What if… Tolkien had used Scrivener?

I wrote about this very thing in the thread Scrivener, Obsidian, and Aeon Timeline…Oh My! but here’s the short version of how I use Obsidian alongside Scrivener.

My Obsidian vault holds two major parts of my series: the Narrative folder (01 Narrative) and the Story Bible (02 Story Bible).

The Narrative folder is the Scrivener sync folder. Scrivener exports each document as a plain text file, and Obsidian reads those files directly. If I want to, I can write or revise a scene in Obsidian and let Scrivener pull the changes back in on the next sync. I tend to do this when I’m traveling with my laptop because it’s simpler to open Obsidian, which I sync through OneDrive, and just write. Scrivener works fine on the road, to be sure, but for quick drafting sessions Obsidian feels lighter. Most of the time, though, I’m writing at my desk in Scrivener.
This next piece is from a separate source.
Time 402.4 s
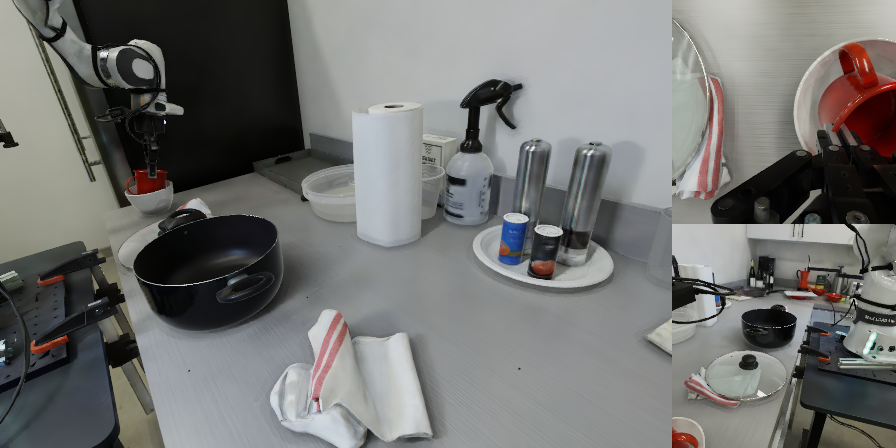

A limitation worth mentioning

One limitation is that Scrivener Sync does not convert its rich text to Markdown when syncing to the sync folder and does not convert Markdown to rich text when pulling the plain text back into Scrivener. Here’s a thread I started today on this: Sync Folder: A question about the round trip with Markdown. My workaround, which I implemented today, actually, is to just use Markdown when writing in Scrivener for italicized words and the like. Mostly I through asterisks around words I want italicized; it’s simple enough that it doesn’t slow me down in the least.

Having the narrative available as plain text is also useful for automation. Python scripts can work on those files safely, which I would never attempt to do within Scrivener’s internal project structure. Tasks that would be comparatively tedious (at least, at my current level of familiarity with Scrivener) to manage inside Scrivener become straightforward when the text is exposed in a normal folder.

The Story Bible lives in the same vault but does not sync to Scrivener. This is by choice since I could, if I wanted to, sync the story bible files to Scrivener as, say, Notes.

It’s intriguing to imagine what Tolkien would have thought about all this!